Se você nunca ouviu falar sobre leis do universo, senta aqui, vamos conversar. Você pode achar isso tudo muito doido, ou muito esclarecedor; de qualquer forma te peço que abra seu coração para o que vou contar. 

As leis do universo formam um sistema eterno que rege o universo (essa definição foi bem prolixa) e as consequências de todas as ações praticadas. Elas não estão escritas em lugar algum, nem pertencem a nenhuma religião específica (embora algumas pessoas gostem de chama-las de princípios bíblicos). Simplesmente estão em prática desde que o mundo é mundo. São tão sérias que ciências como física quântica e metafísica tem linhas de estudo específicas sobre o assunto. 

Já viu aquelas experiências com as palavras positivas e negativas, ou a chamada "lei da atração", por exemplo? Então, leis do universo. Mesmo que você seja cético quanto à isso, elas continuam agindo na sua vida. Não tem como fugir. 

Dito isso, eu venho sendo muito confrontada por uma delas, justamente a primeira lição que me ensinaram na vida: 

Ame o seu próximo como a si mesmo
Marcos 12:31 

Preciso ser sincera e contar que com o tempo me tornei realmente boa nisso (amar ao próximo)! Já falei algumas vezes sobre como encontro um propósito gigante no ajudar pessoas e como é impossível enxergar alguma versão da minha vida onde me sinto completamente feliz e completa se não estiver contribuindo para que alguém seja melhor de alguma maneira. 

No geral, todos nós nos importamos com as pessoas ao nosso redor (se você tem dificuldades em sentir que ama as pessoas, fica calmo que logo chegamos aí). Ao menos com as pessoas realmente próximas. Melhores amigos e família, no mínimo. Deixar essas pessoas felizes, fazendo com que elas se sintam amadas e especiais é um desejo natural. E bem saudável! Estamos amando o próximo e seguindo essa lei do universo, ótimo! Certo?

O maior erro no "amar ao próximo"

Errado. Bom, no meu caso era errado. Mesmo passando a vida estando constantemente pensando em maneiras de levar amor ao próximo, eu estava interpretando esse texto de maneira errada. Se formos analisar a frase, existe uma certa linha de proporcionalidade nela. "Amar ao próximo como a si mesmo", entenderam o que eu quero dizer? 

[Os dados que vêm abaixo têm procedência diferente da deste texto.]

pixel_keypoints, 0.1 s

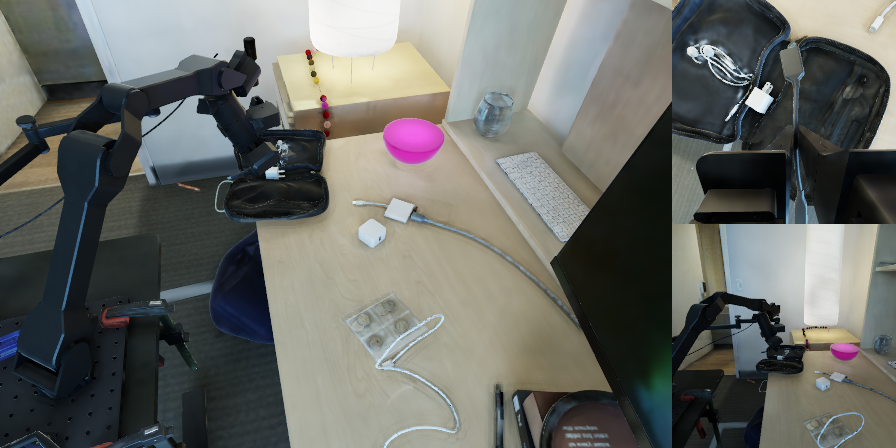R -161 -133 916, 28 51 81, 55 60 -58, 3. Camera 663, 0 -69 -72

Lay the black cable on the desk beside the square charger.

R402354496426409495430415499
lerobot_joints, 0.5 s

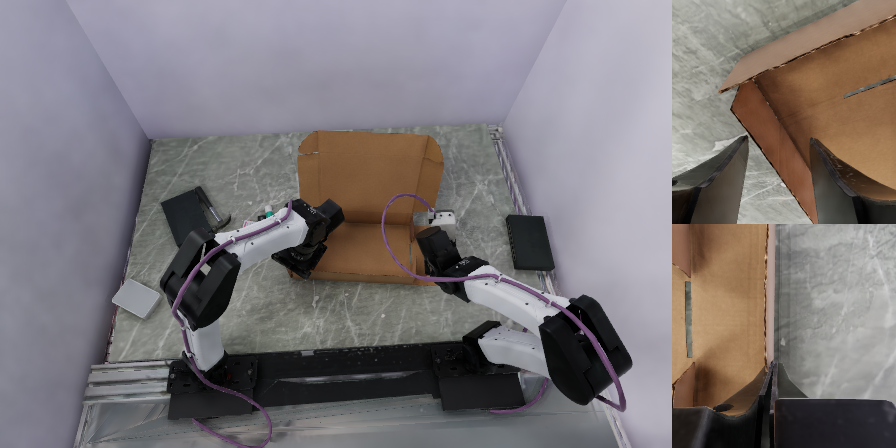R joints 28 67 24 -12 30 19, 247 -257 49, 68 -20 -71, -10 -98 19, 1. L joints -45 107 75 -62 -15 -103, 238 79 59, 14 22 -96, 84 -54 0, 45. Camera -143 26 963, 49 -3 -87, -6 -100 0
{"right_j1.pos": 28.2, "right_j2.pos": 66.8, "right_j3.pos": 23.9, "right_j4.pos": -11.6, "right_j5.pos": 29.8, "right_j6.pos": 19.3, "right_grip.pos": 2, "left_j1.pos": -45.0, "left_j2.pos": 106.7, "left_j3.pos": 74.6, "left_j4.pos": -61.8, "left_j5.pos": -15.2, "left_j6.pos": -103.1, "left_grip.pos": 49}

É como se fosse assim: se você se ama 50%, é capaz de amar ao próximo à 50%; se você se ama 100%, é capaz de amor ao próximo à 100%; se você se ama 10%, é capaz de amor ao próximo à 10%. É sempre essa linha de proporcionalidade. A lei age em uma medida de proporção. 

Então, como é possível amar ao próximo quando a gente não se ama? 

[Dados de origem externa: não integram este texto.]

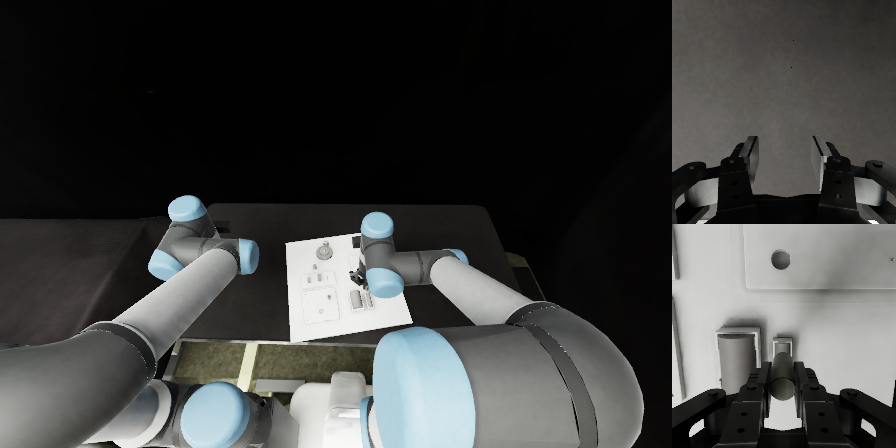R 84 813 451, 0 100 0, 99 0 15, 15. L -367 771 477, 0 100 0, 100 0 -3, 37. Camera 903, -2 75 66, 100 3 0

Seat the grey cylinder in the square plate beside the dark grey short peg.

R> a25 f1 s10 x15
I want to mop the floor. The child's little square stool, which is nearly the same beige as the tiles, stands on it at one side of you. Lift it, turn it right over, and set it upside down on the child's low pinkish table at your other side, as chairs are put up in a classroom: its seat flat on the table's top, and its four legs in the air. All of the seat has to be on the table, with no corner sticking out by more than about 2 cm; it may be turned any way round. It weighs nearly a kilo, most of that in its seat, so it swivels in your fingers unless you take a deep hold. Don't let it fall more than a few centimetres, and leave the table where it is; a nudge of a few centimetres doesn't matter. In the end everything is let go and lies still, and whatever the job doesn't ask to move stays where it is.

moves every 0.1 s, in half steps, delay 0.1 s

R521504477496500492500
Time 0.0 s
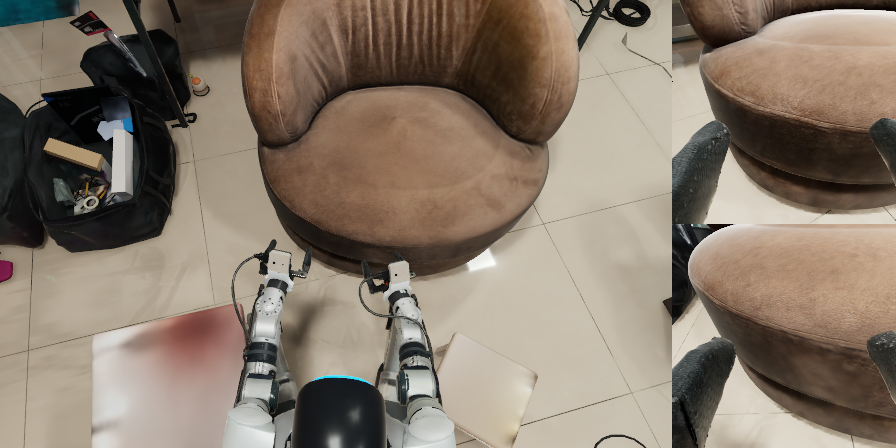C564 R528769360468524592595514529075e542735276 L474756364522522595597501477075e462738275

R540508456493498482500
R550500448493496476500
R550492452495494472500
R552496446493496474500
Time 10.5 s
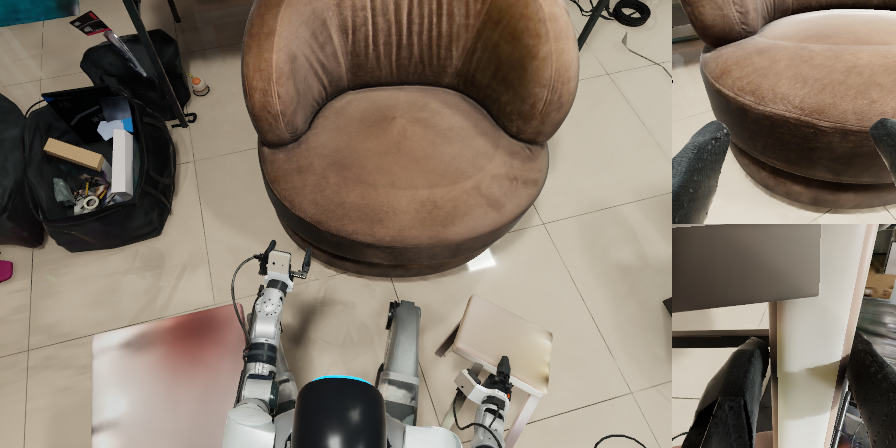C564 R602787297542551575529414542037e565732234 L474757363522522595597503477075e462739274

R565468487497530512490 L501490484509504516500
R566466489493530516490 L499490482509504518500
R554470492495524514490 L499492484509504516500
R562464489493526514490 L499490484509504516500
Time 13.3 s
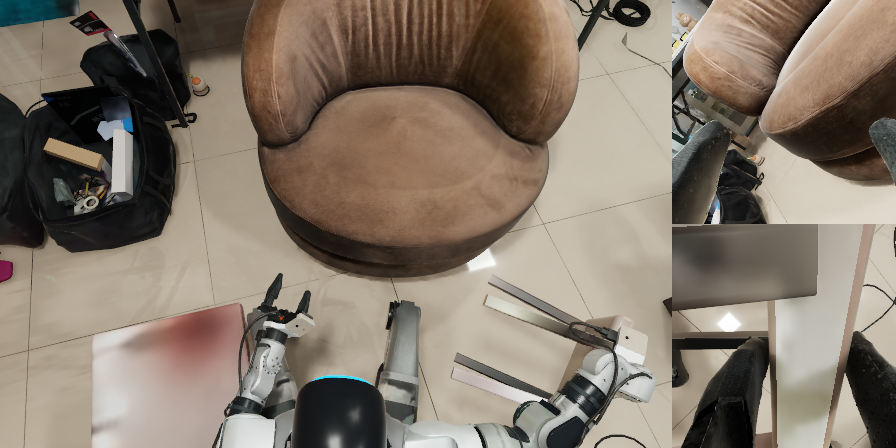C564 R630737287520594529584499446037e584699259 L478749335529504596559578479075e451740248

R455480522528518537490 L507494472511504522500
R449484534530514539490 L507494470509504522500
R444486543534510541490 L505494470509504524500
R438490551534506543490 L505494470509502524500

Refletindo e passando algumas tantas horas rolando na cama sem sono, percebi que muita gente (incluindo eu) sofre dessa questão em algum grau. Mesmo que você não tenha uma repulsa completa por si mesmo, é meio impossível encontrar alguém que se ame completamente. Então, se a gente não se ama completamente e o amor funciona numa linha de proporção, quer dizer que não estamos conseguindo amar as pessoas por completo. 

Pois é, estamos amando errado. 

Tentando entender melhor a maneira como eu e o mundo experienciamos esse sentimento tão comentado, podemos chegar em dois grupos gerais: os indisponíveis emocionalmente e os dependentes emocionalmente.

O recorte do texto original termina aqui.